Pieśń: Najpiękniejszy miesiąc maj
Jesteśmy zaproszeni przez Papieża Franciszka do szczególnej modlitwy w intencji ustania pandemii. „Kościół modlił się nieustannie do Boga” /Dz 12, 5/ – to myśl przewodnia nieustannej modlitwy. Do przeżywania codzienności w łączności z Kościołem Świętym zawsze swoim przykładem zachęcał bł. Edmund Bojanowski. Przeżywał cykl Roku Liturgicznego, ale też szukał Bożej woli w codziennych znakach. Kiedy mieszkańcy byli w rozmaitych potrzebach np. po powodzi, czy pożarach nie tylko spieszył z organizacją pomocy materialnej, ale też modlił się i zachęcał do wspólnej modlitwy.
Bł. Edmund nie był biernym świadkiem wydarzeń, ale w modlitwę i w apostolstwo angażował całego siebie. W Dzienniku odnajdujemy takie oto zapiski:
(…) byłem na prymarii wotywie oraz u Komunii Świętej, którą przyjąłem na intencję sióstr pielęgnujących teraz chorych i na intencję tychże chorych. /Dziennik, 18 marca 1859 r./
Przed furtą zastałem postawioną na marach ubogą trumnę Józefa N., którego dwoje dzieci, Julkę i Filipkę, pomiędzy sierotami mamy. Wysłuchawszy Mszy Świętej byłem jeszcze na ubogim pogrzebie. /Dziennik, 26 lipca 1853 r./
Maryja była tą, która nieustannie inspirowała bł. Edmunda do „pójścia z pośpiechem”, nie miał on jednak nic wspólnego z nerwowością. Ten pośpiech był ewangelicznym ogniem, aby służyć. Bł. Edmund całym swoim życiem ukazywał szczególne zawierzenie i ufność do Maryi. Zawsze uważał Maryję za swoją Panią, Doradczynię i Matkę. We wspomnieniach czytamy: „Udawał się najpierw z gorącą łzą po poradę i pomoc do tak wielkiej Pani w Cudownym Obrazie na Górze świętej w Gostyniu, którą Panią swą nazywał.”
W tych dziwnych „pandemicznych czasach” przyszło nam służyć i wypełniać wolę Bożą. W naszym „dziś” szczególnie w obecnym roku, gdzie wspominamy 150 rocznicę śmierci bł. Edmunda, stajemy wobec wezwań bardzo podobnych, z jakimi zmierzał się i on. Czasy inne to prawda, ale dziś ludzie też są pozbawieni nadziei. Wielu myśli, że już zawsze będzie towarzyszyła nam izolacja społeczna i rodzinna, lęk przed zarażeniem. Gros osób doświadcza samotności i obojętności, a pośród nas żyją osoby, które tracą wiarę. Dziś zauważamy, że to, co miało społeczeństwu służyć, a więc dostęp do nauki i wiedzy przez Internet, rozbija. Współczesne rodziny przeżywają kryzys i rozmaite trudności, a patrząc na przykład tego świeckiego „serdecznie dobrego” człowieka nie możemy przejść obojętnie.

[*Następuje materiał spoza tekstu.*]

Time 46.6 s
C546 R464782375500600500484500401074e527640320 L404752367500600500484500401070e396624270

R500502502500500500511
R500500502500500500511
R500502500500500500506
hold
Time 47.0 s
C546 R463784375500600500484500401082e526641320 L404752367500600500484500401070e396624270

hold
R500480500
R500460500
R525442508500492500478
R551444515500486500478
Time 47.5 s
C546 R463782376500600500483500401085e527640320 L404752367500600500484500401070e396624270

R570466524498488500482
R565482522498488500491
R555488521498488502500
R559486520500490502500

Edmund Bojanowski zapala nas i jakby jeszcze mocniej woła: „…reszty Duch Święty nauczy was”. Za jego przykładem potrzeba nam nieustannej modlitwy, szczególnie teraz o ustanie pandemii, Być może bezpośrednio nie będziemy jak opatrywać ran, przygotowywać lekarstw, ale możemy ofiarować swój czas, zatrzymując się przy osamotnionym, często niekochanym starszym człowieku.
Bł. Edmundzie, pomagaj nam trwać z Kościołem na nieustannej modlitwie, a przez nasze ręce prowadź do odszukania „tej reszty”, o której powiedziałeś nam w Testamencie.

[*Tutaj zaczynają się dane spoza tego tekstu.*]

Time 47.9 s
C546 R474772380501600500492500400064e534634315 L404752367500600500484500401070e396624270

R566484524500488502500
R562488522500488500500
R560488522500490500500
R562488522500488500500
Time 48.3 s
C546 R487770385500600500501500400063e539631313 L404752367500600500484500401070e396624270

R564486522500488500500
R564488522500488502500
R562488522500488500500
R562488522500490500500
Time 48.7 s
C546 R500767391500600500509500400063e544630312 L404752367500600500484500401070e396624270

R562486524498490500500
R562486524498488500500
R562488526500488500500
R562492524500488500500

Dziękujemy za Twoją odwagę i zaufanie, aby do posługi posyłać siostry. W Dzienniku zanotowałeś skierowane do Ciebie słowa jednej z sióstr:
Gdym jeszcze na świecie była, to jak kto zachorował, mijałam z daleka ten dom, żeby go ani nie widzieć, a tem bardziej umarłego, bo mi zawsze stał w oczach, a teraz mi Pan Bóg tak daje, że się niczego nie boję i na wszystko jestem gotowa. /Dziennik, 8 sierpnia 1866 r./
Pieśń: Przeszedłeś przez życie
Przez wstawiennictwo bł. Edmunda i przez orędownictwo Matki Bożej zawierzajmy dotknięty pandemią świat. Błagajmy o ustanie bólu, cierpienia, a dla umierających o dar pojednania. Niech w naszych modlitwach nie zabraknie wołania o Boże Miłosierdzie.
Litania do bł. Edmunda Bojanowskiego.